10 years ago, you needed a off market bookie with cash in their drywall to make bets on sports. Now, everyone has an app and the professional sports leagues that were so afraid to even have teams in Vegas are all in.
Drugs, like marijuana, were mostly illegal. Now, you can mail order mushrooms and walk into stores on virtually every corner.
Stocks…. Well, there have always been peculiar companies but for the most part, the memory of pets.com was still fresh enough in people’s minds that valuations seemed to make sense. Today? Not so much.

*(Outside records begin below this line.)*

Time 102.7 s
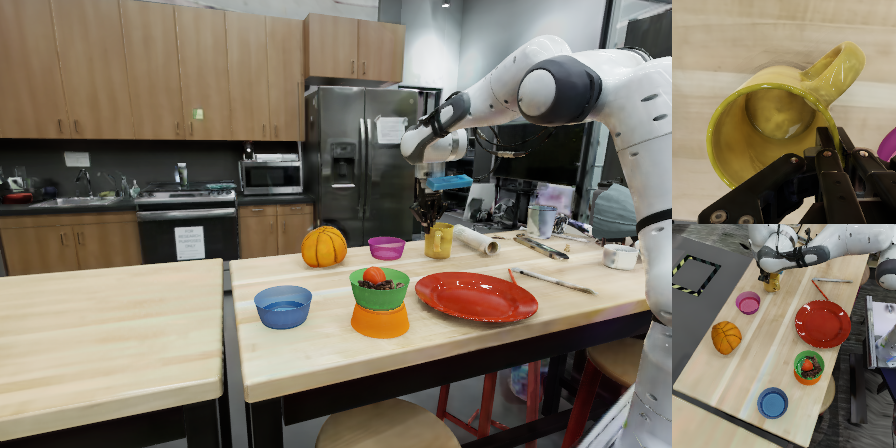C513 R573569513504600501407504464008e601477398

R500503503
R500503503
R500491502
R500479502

As I sit in my hotel in Philly waiting to play my final match in the US Squash Nationals Masters (aka old people) today, I’ve been reading “The Trading Game” by Gary Stevenson. It tells the story of a 22 year old trader, fresh out of the London School of Economics who ended up on the trading floor of Citi Bank in London. Like “Liars Poker” by Michael Lewis, it’s a great first hand account of the insane risks that were being taken by traders during the 2008/2009 financial crisis that ultimately made and lost fortunes. And somehow, today seems nuttier. We’ve looked at Nvidia and Airbnb over the past few weeks, and will continue to evaluate some of the companies that lead this market but, to me, none are more insane than Trump Media and Technology Company. I hope you are sitting down.
In December 2020, Digital World Acquisition Corporation was formed as a Special Purpose Acquisition Corporation (SPAC) and in September 2021, went public for $250 mm. SPACs are an interesting beast. Effectively, they are a shell corporation which raises blank check capital to do a merger with another company. One of my favorite Substack newsletters is Bonner Private Research. This then, from them re: SPACs.
Deal or No Deal
Special Purpose Acquisition Companies (SPACs) are a strange and pernicious creation. Even from the get-go it was obvious that they were one-part fraud, one-part bubble-debris, and one-part wishful thinking. They took in money from public investors... as public companies... even though they had no business, no products, no profits, no sales, and nothing at all that would make them successful companies. The idea was that they would take the money thus raised and buy a real company.
Trouble is, the SPAC guys have no way of knowing a good business from a bad one... no reason to especially care (they can get paid either way), and no reason not to do a deal, even a bad one. That is the most insidious feature of all.
The SPAC organizers take a portion of the business they buy, for themselves. But they only get it if they do a deal within two years. If they don’t do a deal, they have to give the money back to investors, bearing the costs of lawyers, accountants and financiers themselves. So, doing a deal — any deal — becomes more important than doing a good deal.
In October 2021, Digital World decided that Trump Media and Technology, the owner of Truth Social, was the acquisition they just had to have! At the end of March, that deal closed and the combined entity began trading under the symbol “DJT” (of course it did).
So, how about this new incredible technology and media company? How do the financials look? They still matter, right?
At present, the company sports a $5.55 billion market cap, which reminds me of the last real doozy stock I can think of: Nikola, who’s only revenue in 2020 was installing solar panels on the roof of their founders house….
$5.5 billion in market cap with their only operating asset being Trump Media (Truth Social), which reported slightly higher revenue than Nikola did: $4 mm…. Taken together (Digital World and Truth Social), the new public company has $310 mm in cash from the IPO and an asset that generates $4 mm of revenue.
Trading at $5.55 billion.
Making Donald Trump’s stake worth $3.18 billion on paper.
So. Yeah. That happened.
It’s a casino out there and the YOLO stock gambling would seem to have hit a fevered pitch. I’m not complaining but I’d truly like to know who is buying this stock? The lock up provision for owners like Trump is 6 months meaning he can’t exit the position until the end of September, if there are any buyers for 57.3% of a company with less revenue that 6 months of a single Chick Fil A restaurant.
I don’t get it. I know it ends badly. I just don’t know when. In the meantime, does DJT crack before NVDA? Lord only knows.
I’d buy what I could afford to lose, as a signal of support and an FU to those who are trying to corrupt democracy.
Just along for the ride. He did agree to the merger but many many SPACs followed before and will follow after. Chamath is the spac king.